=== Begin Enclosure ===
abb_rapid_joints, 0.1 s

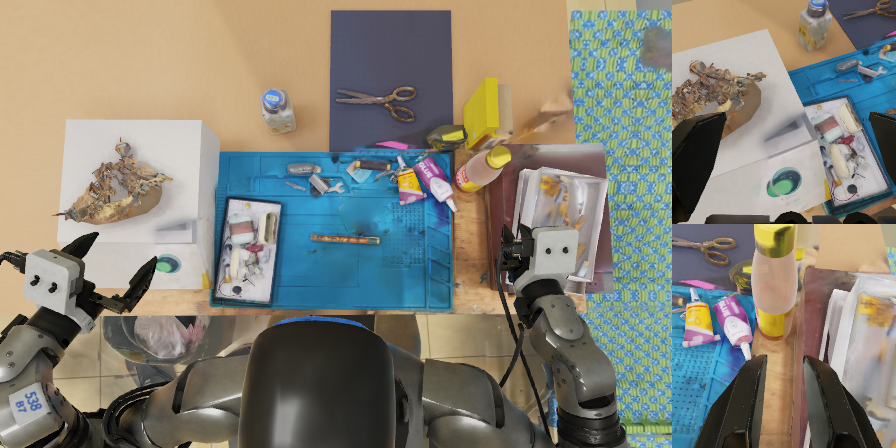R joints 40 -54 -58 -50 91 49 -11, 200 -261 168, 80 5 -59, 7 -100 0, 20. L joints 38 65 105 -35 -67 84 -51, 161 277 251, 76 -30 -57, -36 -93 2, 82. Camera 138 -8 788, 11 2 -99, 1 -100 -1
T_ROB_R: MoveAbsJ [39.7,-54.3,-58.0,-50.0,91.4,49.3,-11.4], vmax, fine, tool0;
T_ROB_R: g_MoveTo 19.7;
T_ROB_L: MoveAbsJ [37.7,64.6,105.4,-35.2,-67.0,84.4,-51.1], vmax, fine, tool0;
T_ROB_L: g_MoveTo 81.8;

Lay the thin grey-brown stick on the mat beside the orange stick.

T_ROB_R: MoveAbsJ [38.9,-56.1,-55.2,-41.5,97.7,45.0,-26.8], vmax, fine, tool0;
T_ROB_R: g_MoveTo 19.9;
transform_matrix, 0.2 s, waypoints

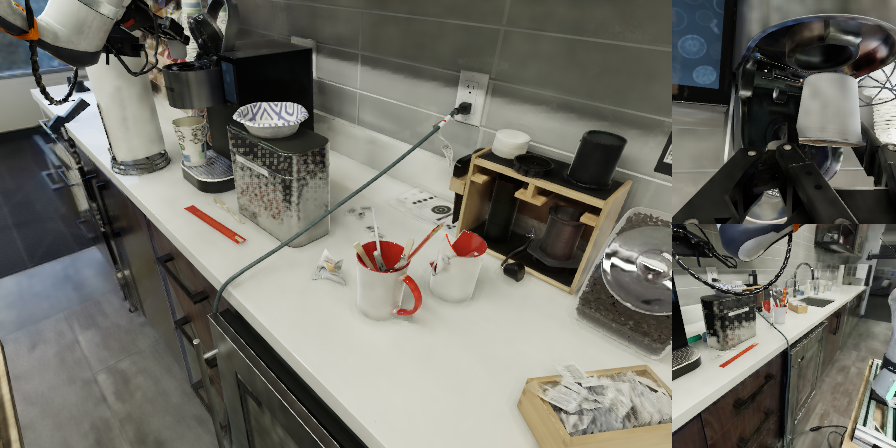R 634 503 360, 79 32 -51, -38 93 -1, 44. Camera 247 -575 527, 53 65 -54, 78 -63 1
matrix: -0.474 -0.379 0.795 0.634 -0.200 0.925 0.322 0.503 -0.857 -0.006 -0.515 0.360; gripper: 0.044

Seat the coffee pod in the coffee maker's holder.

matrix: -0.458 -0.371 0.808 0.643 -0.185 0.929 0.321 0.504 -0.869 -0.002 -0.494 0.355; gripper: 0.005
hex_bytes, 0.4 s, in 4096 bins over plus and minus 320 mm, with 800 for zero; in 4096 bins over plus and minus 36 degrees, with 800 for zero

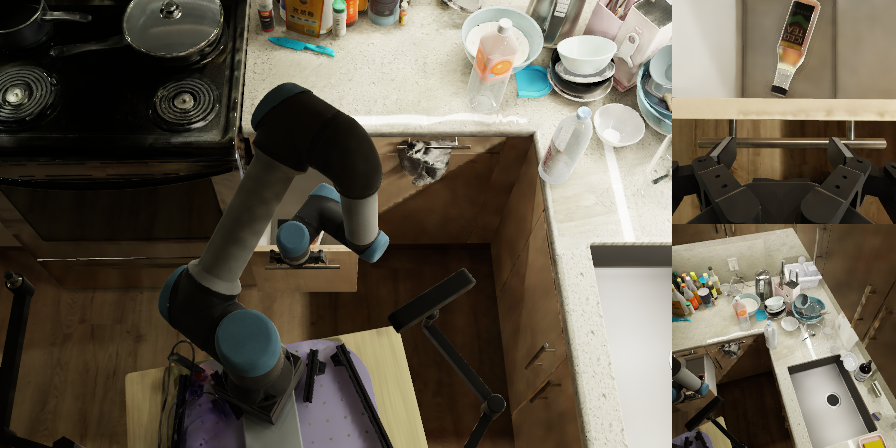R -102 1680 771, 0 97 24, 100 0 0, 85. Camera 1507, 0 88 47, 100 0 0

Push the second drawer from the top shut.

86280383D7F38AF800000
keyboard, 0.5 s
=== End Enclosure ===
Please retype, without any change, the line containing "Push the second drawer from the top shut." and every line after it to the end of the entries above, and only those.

Push the second drawer from the top shut.

86280383D7F38AF800000
keyboard, 0.5 s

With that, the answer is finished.